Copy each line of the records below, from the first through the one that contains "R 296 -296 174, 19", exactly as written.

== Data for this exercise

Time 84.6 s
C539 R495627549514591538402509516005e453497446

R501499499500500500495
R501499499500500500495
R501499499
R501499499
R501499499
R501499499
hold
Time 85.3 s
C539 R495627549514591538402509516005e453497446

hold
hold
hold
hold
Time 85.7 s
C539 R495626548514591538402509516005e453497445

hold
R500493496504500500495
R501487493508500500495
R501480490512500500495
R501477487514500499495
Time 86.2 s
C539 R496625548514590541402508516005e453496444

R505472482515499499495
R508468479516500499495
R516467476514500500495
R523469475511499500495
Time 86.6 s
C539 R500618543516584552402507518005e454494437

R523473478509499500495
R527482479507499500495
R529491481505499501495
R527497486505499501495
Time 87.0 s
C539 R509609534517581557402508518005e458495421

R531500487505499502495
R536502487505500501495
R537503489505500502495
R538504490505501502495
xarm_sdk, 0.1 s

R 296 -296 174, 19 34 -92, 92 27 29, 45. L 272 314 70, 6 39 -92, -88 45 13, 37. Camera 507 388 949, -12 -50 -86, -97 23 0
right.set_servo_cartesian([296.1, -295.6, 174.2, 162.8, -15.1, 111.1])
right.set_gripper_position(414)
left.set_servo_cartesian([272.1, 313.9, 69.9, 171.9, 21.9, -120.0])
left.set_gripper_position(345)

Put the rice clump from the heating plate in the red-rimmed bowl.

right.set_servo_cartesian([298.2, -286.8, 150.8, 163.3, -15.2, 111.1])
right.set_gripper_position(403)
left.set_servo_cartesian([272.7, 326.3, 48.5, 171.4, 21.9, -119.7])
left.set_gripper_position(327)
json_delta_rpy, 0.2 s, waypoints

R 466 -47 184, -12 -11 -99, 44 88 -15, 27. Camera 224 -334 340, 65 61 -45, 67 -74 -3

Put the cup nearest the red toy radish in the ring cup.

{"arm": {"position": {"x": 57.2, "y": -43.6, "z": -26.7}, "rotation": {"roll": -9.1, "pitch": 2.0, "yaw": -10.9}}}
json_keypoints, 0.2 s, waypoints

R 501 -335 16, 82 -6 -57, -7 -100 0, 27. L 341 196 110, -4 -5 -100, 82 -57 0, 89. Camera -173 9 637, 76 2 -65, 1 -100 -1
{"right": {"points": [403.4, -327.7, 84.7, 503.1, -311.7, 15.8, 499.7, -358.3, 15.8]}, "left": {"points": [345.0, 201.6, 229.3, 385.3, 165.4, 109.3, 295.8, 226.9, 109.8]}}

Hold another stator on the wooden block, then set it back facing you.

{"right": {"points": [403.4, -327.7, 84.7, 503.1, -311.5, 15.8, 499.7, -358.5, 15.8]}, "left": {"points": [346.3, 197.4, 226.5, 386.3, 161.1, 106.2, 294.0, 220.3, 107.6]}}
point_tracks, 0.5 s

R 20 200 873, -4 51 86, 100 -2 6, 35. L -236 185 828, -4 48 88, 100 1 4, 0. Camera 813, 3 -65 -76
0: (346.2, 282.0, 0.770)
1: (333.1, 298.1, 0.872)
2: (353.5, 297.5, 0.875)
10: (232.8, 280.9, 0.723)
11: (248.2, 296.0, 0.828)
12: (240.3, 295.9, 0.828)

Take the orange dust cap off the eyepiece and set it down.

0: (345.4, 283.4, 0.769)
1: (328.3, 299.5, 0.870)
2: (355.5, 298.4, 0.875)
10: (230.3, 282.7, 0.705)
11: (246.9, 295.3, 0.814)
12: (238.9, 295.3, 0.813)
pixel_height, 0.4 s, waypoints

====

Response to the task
Time 84.6 s
C539 R495627549514591538402509516005e453497446

R501499499500500500495
R501499499500500500495
R501499499
R501499499
R501499499
R501499499
hold
Time 85.3 s
C539 R495627549514591538402509516005e453497446

hold
hold
hold
hold
Time 85.7 s
C539 R495626548514591538402509516005e453497445

hold
R500493496504500500495
R501487493508500500495
R501480490512500500495
R501477487514500499495
Time 86.2 s
C539 R496625548514590541402508516005e453496444

R505472482515499499495
R508468479516500499495
R516467476514500500495
R523469475511499500495
Time 86.6 s
C539 R500618543516584552402507518005e454494437

R523473478509499500495
R527482479507499500495
R529491481505499501495
R527497486505499501495
Time 87.0 s
C539 R509609534517581557402508518005e458495421

R531500487505499502495
R536502487505500501495
R537503489505500502495
R538504490505501502495
xarm_sdk, 0.1 s

R 296 -296 174, 19 34 -92, 92 27 29, 45. L 272 314 70, 6 39 -92, -88 45 13, 37. Camera 507 388 949, -12 -50 -86, -97 23 0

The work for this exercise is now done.